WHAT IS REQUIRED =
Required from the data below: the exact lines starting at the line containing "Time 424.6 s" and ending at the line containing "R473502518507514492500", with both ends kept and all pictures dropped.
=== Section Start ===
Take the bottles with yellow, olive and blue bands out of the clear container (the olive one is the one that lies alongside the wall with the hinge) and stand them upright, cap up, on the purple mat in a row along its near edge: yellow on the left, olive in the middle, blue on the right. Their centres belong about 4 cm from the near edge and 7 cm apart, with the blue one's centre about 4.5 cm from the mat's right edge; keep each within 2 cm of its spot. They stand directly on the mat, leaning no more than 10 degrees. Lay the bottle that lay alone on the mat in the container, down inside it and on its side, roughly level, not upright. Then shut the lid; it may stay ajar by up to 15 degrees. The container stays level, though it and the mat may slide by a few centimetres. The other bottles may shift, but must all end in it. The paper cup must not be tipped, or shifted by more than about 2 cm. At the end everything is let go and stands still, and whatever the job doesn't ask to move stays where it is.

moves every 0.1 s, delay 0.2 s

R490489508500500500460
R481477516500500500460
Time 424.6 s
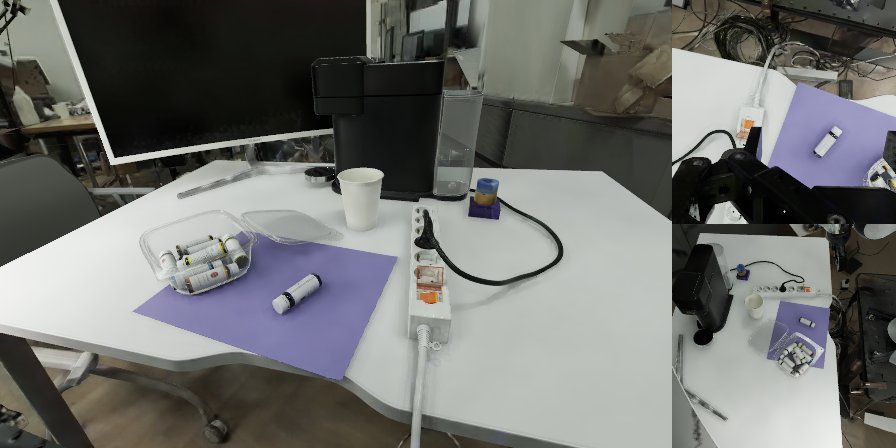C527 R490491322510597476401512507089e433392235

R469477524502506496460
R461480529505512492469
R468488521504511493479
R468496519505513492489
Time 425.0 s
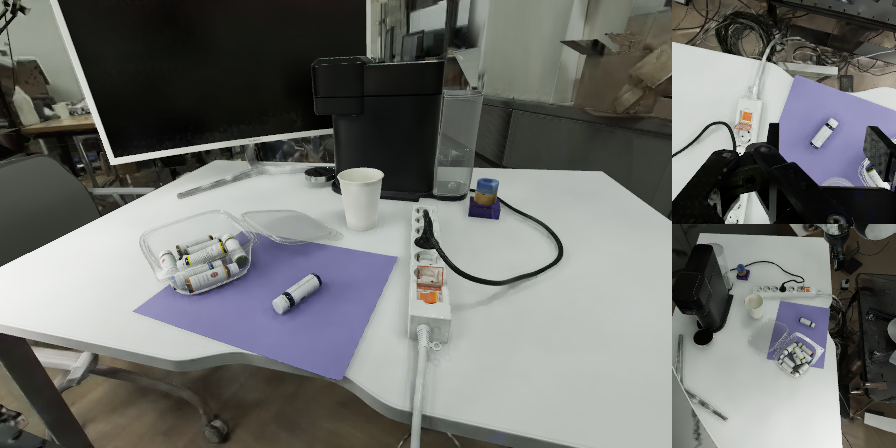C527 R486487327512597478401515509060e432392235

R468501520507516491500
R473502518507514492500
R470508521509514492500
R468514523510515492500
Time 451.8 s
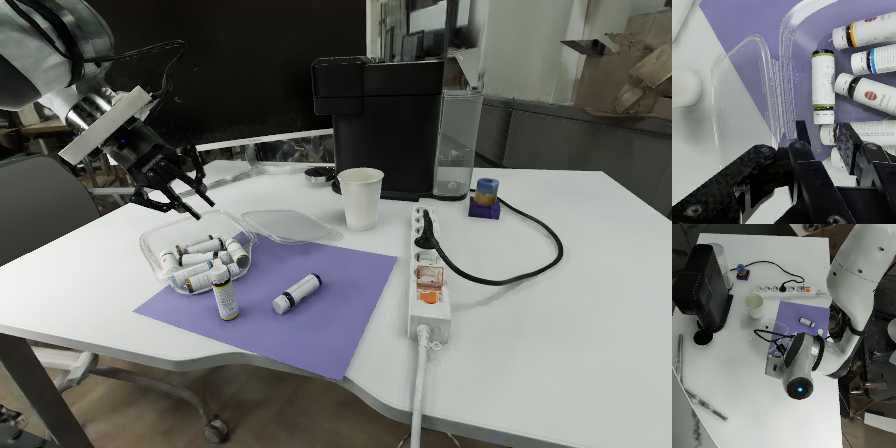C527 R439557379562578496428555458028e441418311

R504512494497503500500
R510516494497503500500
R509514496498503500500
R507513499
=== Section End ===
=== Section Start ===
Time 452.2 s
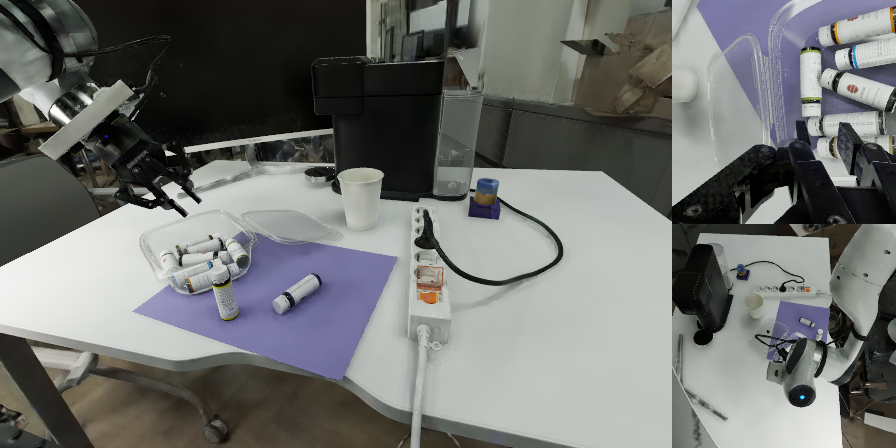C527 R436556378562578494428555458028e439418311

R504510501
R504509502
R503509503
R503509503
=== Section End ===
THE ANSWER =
Time 424.6 s
C527 R490491322510597476401512507089e433392235

R469477524502506496460
R461480529505512492469
R468488521504511493479
R468496519505513492489
Time 425.0 s
C527 R486487327512597478401515509060e432392235

R468501520507516491500
R473502518507514492500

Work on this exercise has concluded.